Solitary chef in a commercial kitchen
via Shutterstock
Today is a rough one. We have lost a beautifully imperfect voice.
We could talk about how I interviewed Bourdain and how he was so sharp and fluid, convincing me that it was ok to lie to my kid about McDonald’s, because it was just beating them at their own game (and how Jake still believes that Chicken McNuggets are coated in lighter fluid).
We could talk about how three years ago I walked into the tiniest alley-way ramen shop in the town of Sapporo in Japan, and how it was unassuming in every way, except for the glossy laminated photo of Bourdain on the wall. Smiling with the owner, sitting at the very counter I was, he had been there and it had meant everything to them.
We could talk about the clutch of 15-year-old boys who sat in my kitchen last night, plundering my hot sauces and reviewing/rating them while talking about how next year we all plan to grow Carolina Reapers in my garden. The first thing that came to my mind this morning when I heard the news, was that night could never have happened without Bourdain.
Because he cracked it all open. He brought forth the edgy and subversive world of kitchens and restaurants and he changed the way we looked at and talked about food.
But we also have to talk about the darkness, because we owe him that. We have to talk about the way that the restaurant world can be a gift and a curse. For those of us who don’t fit on “traditional” career paths or have everything lined up perfectly upon graduating school, the industry beckons with a promise of the counterculture life—loose on rules, vibrating with energy. It welcomes the ambitious and the misfit equally. Work these hot-sweaty-demanding jobs, and without a college degree you can make enough money to own a house. Dishwashers can rise to the rank of CEO, heroin-tracked line cooks can become best-selling authors and global personalities. That’s the gift.

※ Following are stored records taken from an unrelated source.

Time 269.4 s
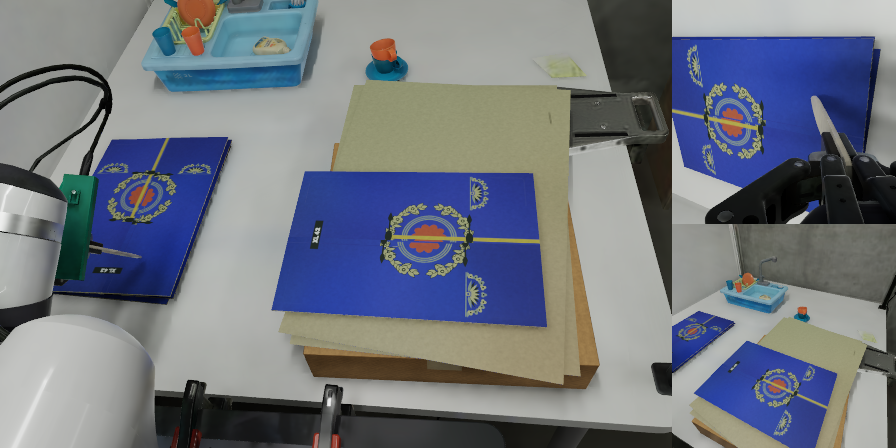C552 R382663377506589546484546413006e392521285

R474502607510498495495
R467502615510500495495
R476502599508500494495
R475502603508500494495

The curse is more subtle. It rattles around in the 4 a.m. hour when the mainstream world is sleeping and the industry is letting off steam under no one’s gaze. It’s seductive to own the world at that hour, it keeps you there longer than you thought it would. The darkness creeps in every time someone asks you what your real job is, every time someone driving a Bentley stiffs you on a tip, when after busting your ass all night you do the math and you still don’t know how you’ll keep the doors open and your people employed. But because you’re misfits, you wear the darkness like a badge of honor and you take enough drinks to get to the next day. And you don’t talk about it. And you don’t say its name.

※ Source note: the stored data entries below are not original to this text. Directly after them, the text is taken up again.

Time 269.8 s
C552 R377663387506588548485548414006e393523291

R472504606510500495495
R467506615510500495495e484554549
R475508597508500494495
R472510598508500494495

I remember when Jon Radle, the beloved chef at the old Grand Café “died unexpectedly” in 2010. Nowhere in print, nowhere in broadcast did it ever say that he took his own life—though we in the industry all knew it. I felt so ashamed that I knew it and couldn’t write it, and that his people wanted to pretend the darkness didn’t exist. It was saying it shouldn't exist in any of us.
That’s part of what makes Bourdain so hard for all your restaurant friends today. He was a misfit, and he owned that status—championed it, really. But he seemed to have faced the darkness and wrangled it to a place where it couldn’t win. There’s hope in that when you’re chopping cilantro in the trenches.

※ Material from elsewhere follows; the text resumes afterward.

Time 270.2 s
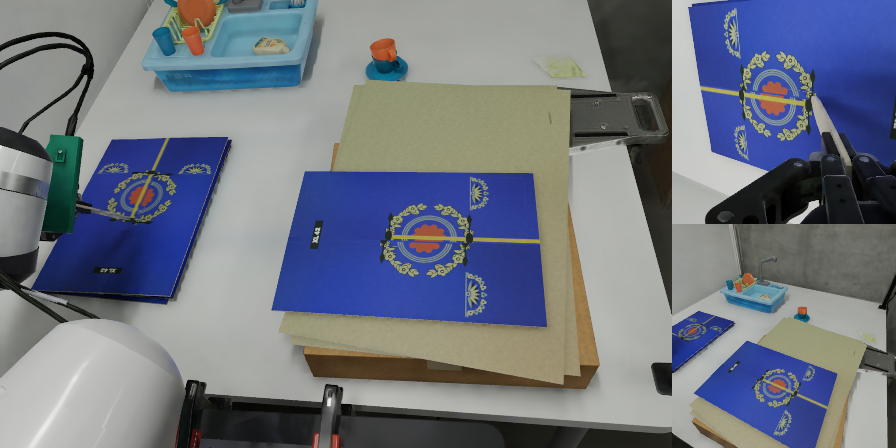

But the lesson he taught us today is that the darkness can still come. Despite your money and influence and “success” and number of likes and importance. I just hope it’s not his last lesson.
One of his more famous quotes is “As you move through this life and this world you change things slightly, you leave marks behind, however small.” As I’ve spent the day on my industry-stacked feeds, I see so much raw sadness and despair, but I also see hope. The pain is being named and called out. There is no shame, there is no desire to keep it hidden. It feels like people want to own all of the imperfect, unfair mess so that they don't have to carry it silently.
Change has been coming in town. Just last week I had a very open and public chat with a chef about the need to redefine the mental struggles in the industry. Anne Spaeth of The Lynhall recently hosted a few events and dinners in a Nourish Series, in which speakers and cooks talked about addressing mental health through food. There was a specific industry-only night that easily filled up, and proceeds from all events go to benefit The Long Table Fund, which works to empower those in the restaurant industry affected by trauma, mental health issues, and chemical dependency. Nalini Mehta is an Ayurvedic chef who has landed in town, and offered a special industry dinner to those who sought to balance the chaos of the kitchen with the healing properties of Indian cooking.
But hoping that people reach out to get help isn't enough. We need to flip the badge. We need to honor those who speak up, get help, and give help. I truly believe there is such a thing as a healthy misfit.
My hope is that this is Bourdain’s last gift to us, that he’s cracked it all open again. That we in the food industry never look at or talk about mental illness and the darkness in the same hushed tones again.